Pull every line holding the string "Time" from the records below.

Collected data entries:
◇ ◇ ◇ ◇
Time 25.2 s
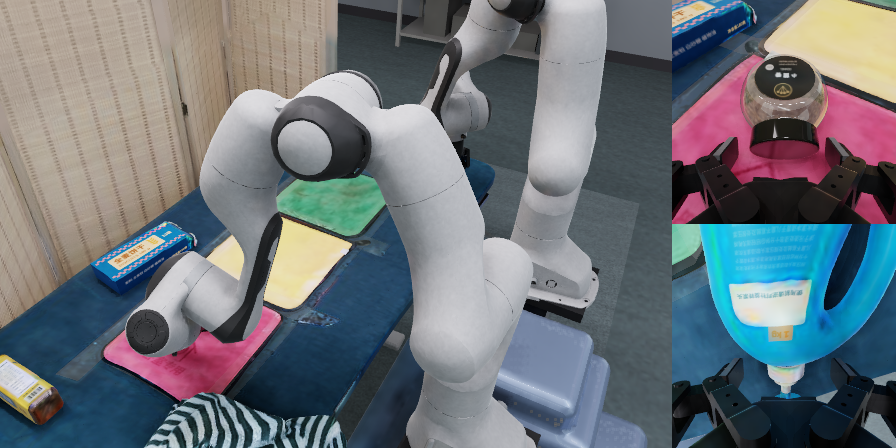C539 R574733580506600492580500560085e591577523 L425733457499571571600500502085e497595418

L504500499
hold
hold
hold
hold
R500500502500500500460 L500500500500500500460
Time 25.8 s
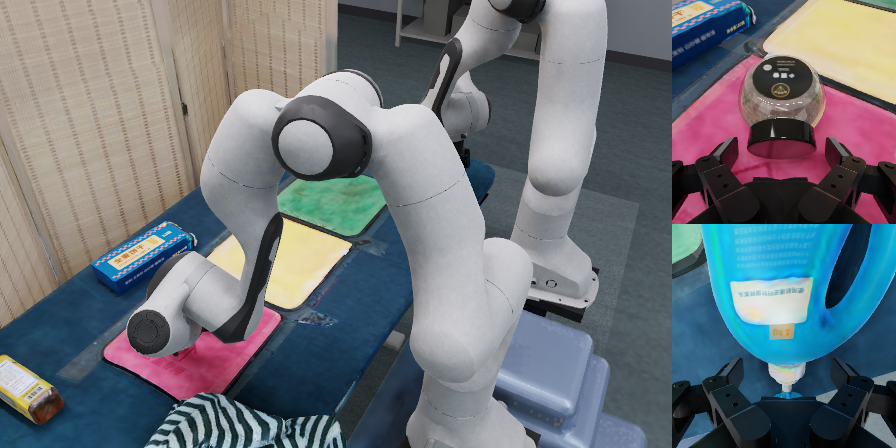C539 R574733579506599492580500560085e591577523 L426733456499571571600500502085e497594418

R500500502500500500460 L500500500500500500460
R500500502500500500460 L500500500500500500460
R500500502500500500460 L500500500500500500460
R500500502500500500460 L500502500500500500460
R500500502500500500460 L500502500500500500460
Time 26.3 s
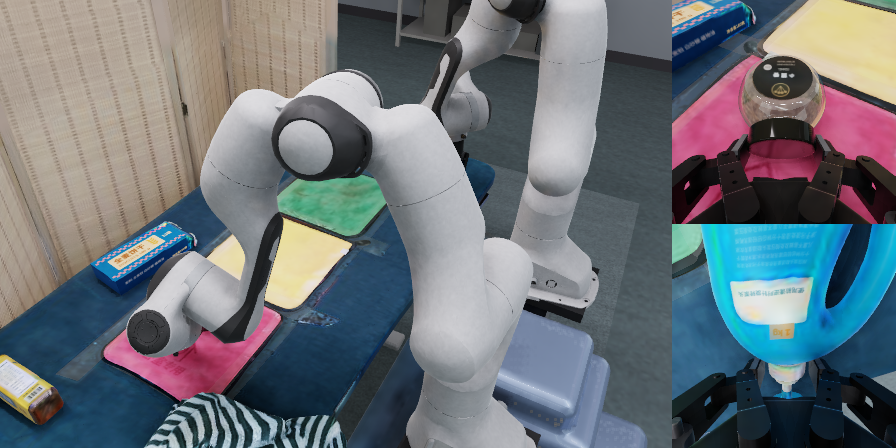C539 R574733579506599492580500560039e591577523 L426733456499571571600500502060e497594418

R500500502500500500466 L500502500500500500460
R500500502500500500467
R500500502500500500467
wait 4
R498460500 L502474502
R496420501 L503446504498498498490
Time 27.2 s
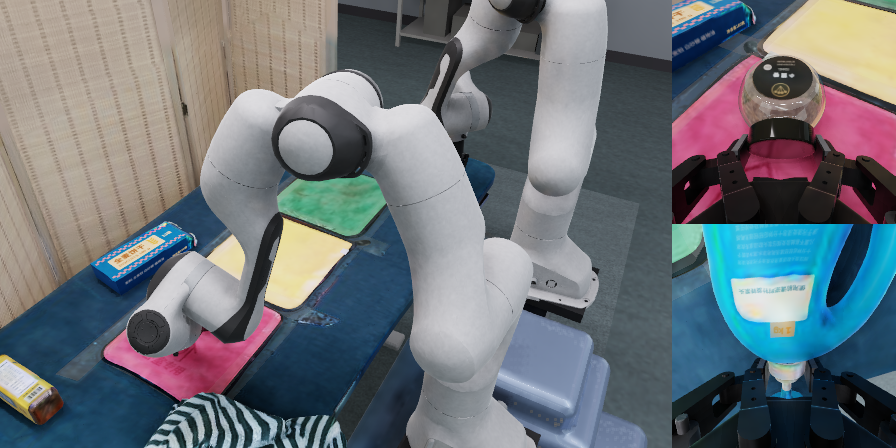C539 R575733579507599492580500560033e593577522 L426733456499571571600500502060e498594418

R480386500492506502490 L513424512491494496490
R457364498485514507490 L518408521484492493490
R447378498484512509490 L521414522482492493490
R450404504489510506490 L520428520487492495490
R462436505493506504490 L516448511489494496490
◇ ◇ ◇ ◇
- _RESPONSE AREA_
Time 25.2 s
Time 25.8 s
Time 26.3 s
Time 27.2 s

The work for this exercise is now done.